Pre-Warm Cold Soil Before Planting Vegetables

Black plastic sheeting warms the soil for a watermelon transplant

Black plastic sheeting warms the soil for a watermelon transplant

Pre-warm cold soil before sowing or transplanting warm-weather crops into the garden. Black or clear plastic sheeting is a simple and inexpensive way to warm the soil and get a jump on the growing season. You can also dig, loosen, and turn over the soil in planting beds so that solar heat reaches it.

Warm-weather seeds and seedlings require the soil to be 65° to 75°F for best germination and early growth. Peppers, melons, cucumbers, summer squashes, winter squashes, and pumpkins grow best in warm soil. Soil temperature more than air temperature will determine how early you can set out these crops. Air temperature for warm-season crops should not fall below 55°F at night, 60°F or slightly warmer is optimal.

Using Plastic Sheeting to Warm the Soil

If you use clear or black plastic to warm planting beds, pull it tight over the soil to eliminate as much air as possible. Air between solar heated plastic and chilly soil can insulate the soil and prevent it from warming.

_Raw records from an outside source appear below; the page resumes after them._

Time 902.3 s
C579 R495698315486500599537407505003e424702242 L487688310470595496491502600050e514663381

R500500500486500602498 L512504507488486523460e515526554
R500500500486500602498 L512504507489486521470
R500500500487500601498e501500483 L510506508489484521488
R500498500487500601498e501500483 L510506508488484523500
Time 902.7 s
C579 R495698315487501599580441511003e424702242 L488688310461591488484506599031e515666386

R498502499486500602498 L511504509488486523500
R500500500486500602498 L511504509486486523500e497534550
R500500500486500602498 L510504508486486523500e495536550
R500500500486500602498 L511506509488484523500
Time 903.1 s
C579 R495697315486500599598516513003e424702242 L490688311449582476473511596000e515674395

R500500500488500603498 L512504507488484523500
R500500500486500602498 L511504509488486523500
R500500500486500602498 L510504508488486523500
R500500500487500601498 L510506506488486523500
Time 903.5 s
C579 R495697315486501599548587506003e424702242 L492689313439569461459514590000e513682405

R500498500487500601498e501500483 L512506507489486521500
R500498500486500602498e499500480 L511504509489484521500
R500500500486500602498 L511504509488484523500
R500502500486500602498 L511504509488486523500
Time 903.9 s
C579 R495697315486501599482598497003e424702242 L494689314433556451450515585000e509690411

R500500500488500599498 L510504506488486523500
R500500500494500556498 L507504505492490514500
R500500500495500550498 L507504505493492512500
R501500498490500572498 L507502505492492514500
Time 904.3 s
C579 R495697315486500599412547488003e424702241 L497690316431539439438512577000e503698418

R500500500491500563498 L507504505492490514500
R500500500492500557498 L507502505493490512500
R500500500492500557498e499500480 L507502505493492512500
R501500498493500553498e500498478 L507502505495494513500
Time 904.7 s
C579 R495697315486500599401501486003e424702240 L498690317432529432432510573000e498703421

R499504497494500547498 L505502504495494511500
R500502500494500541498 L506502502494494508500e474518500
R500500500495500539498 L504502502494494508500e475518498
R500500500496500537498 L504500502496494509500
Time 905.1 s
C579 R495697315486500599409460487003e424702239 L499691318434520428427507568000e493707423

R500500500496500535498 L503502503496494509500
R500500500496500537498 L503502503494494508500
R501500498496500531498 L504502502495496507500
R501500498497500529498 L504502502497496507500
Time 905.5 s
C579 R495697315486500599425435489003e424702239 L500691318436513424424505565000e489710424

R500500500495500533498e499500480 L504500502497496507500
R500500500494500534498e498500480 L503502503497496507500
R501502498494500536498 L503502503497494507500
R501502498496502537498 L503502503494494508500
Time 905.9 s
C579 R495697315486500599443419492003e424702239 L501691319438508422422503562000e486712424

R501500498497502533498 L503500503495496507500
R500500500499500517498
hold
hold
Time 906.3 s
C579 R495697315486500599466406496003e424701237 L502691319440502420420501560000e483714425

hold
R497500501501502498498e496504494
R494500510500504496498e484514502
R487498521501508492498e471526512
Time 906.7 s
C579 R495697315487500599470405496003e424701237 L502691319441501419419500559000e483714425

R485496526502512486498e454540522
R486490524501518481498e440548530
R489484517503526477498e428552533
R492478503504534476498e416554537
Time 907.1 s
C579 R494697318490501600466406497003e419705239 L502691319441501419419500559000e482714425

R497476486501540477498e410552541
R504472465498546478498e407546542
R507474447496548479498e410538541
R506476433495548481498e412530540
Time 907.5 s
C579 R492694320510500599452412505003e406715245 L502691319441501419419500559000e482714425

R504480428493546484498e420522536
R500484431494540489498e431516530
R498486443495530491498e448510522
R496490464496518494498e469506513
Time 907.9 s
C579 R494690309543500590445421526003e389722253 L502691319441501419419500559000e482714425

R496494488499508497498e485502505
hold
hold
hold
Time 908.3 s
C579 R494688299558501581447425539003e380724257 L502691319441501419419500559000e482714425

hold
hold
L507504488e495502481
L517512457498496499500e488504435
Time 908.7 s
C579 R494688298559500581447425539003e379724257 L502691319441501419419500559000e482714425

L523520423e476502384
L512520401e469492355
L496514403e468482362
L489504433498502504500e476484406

Plastic sheeting heated by solar energy can raise soil temperature by as much as 16°F on a cloudless day.

Soil stores solar heat; two to six weeks of solar heating planting beds can raise the temperature of late winter and early spring soil to the warmth required by seeds and transplants. Each day a few additional degrees of residual solar heat will be stored in the soil.

Measuring Soil Temperature

There are two ways to determine if the soil is sufficiently warm for planting; first, is to simply to take a handful of planting bed soil in your hand—if it feels chilly, it is; second, you can use a basic thermometer to take the soil’s temperature. Place the thermometer in a hole about 4 inches deep, mark the spot with a small stake or irrigation flag, cover the thermometer and then come back in about 15 minutes to take the reading. Soil temperature should be about 65°F at 4 inches below the soil surface for seeds and seedlings to get started.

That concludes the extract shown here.